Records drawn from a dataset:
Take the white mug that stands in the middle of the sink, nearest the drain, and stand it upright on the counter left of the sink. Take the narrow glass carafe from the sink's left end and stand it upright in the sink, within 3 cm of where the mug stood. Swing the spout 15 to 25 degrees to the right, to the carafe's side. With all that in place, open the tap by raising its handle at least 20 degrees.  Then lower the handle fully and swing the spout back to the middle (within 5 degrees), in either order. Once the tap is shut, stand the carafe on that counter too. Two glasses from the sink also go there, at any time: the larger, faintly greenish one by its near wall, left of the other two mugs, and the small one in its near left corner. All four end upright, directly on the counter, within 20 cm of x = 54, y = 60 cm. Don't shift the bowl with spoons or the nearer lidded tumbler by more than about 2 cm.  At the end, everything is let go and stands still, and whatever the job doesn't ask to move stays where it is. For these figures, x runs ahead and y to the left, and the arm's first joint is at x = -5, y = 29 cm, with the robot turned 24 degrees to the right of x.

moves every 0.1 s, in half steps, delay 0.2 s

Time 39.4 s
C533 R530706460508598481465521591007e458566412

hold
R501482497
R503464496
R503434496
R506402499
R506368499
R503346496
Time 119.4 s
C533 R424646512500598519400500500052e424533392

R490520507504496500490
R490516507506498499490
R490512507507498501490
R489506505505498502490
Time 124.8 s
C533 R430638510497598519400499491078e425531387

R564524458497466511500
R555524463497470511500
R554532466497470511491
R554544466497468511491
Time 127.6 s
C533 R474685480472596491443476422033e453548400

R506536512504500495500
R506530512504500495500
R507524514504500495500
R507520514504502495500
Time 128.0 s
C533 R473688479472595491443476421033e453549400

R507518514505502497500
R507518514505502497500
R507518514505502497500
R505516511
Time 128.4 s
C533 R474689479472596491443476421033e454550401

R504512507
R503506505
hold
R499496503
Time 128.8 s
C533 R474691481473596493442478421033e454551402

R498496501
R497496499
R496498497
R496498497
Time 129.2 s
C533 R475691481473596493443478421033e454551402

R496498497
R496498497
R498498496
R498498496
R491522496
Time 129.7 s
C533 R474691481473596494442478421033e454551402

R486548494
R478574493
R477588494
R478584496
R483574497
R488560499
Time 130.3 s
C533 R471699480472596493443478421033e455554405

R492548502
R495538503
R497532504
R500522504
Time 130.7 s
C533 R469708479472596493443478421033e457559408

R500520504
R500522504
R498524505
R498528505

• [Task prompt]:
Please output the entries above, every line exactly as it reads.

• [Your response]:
Take the white mug that stands in the middle of the sink, nearest the drain, and stand it upright on the counter left of the sink. Take the narrow glass carafe from the sink's left end and stand it upright in the sink, within 3 cm of where the mug stood. Swing the spout 15 to 25 degrees to the right, to the carafe's side. With all that in place, open the tap by raising its handle at least 20 degrees.  Then lower the handle fully and swing the spout back to the middle (within 5 degrees), in either order. Once the tap is shut, stand the carafe on that counter too. Two glasses from the sink also go there, at any time: the larger, faintly greenish one by its near wall, left of the other two mugs, and the small one in its near left corner. All four end upright, directly on the counter, within 20 cm of x = 54, y = 60 cm. Don't shift the bowl with spoons or the nearer lidded tumbler by more than about 2 cm.  At the end, everything is let go and stands still, and whatever the job doesn't ask to move stays where it is. For these figures, x runs ahead and y to the left, and the arm's first joint is at x = -5, y = 29 cm, with the robot turned 24 degrees to the right of x.

moves every 0.1 s, in half steps, delay 0.2 s

Time 39.4 s
C533 R530706460508598481465521591007e458566412

hold
R501482497
R503464496
R503434496
R506402499
R506368499
R503346496
Time 119.4 s
C533 R424646512500598519400500500052e424533392

R490520507504496500490
R490516507506498499490
R490512507507498501490
R489506505505498502490
Time 124.8 s
C533 R430638510497598519400499491078e425531387

R564524458497466511500
R555524463497470511500
R554532466497470511491
R554544466497468511491
Time 127.6 s
C533 R474685480472596491443476422033e453548400

R506536512504500495500
R506530512504500495500
R507524514504500495500
R507520514504502495500
Time 128.0 s
C533 R473688479472595491443476421033e453549400

R507518514505502497500
R507518514505502497500
R507518514505502497500
R505516511
Time 128.4 s
C533 R474689479472596491443476421033e454550401

R504512507
R503506505
hold
R499496503
Time 128.8 s
C533 R474691481473596493442478421033e454551402

R498496501
R497496499
R496498497
R496498497
Time 129.2 s
C533 R475691481473596493443478421033e454551402

R496498497
R496498497
R498498496
R498498496
R491522496
Time 129.7 s
C533 R474691481473596494442478421033e454551402

R486548494
R478574493
R477588494
R478584496
R483574497
R488560499
Time 130.3 s
C533 R471699480472596493443478421033e455554405

R492548502
R495538503
R497532504
R500522504
Time 130.7 s
C533 R469708479472596493443478421033e457559408

R500520504
R500522504
R498524505
R498528505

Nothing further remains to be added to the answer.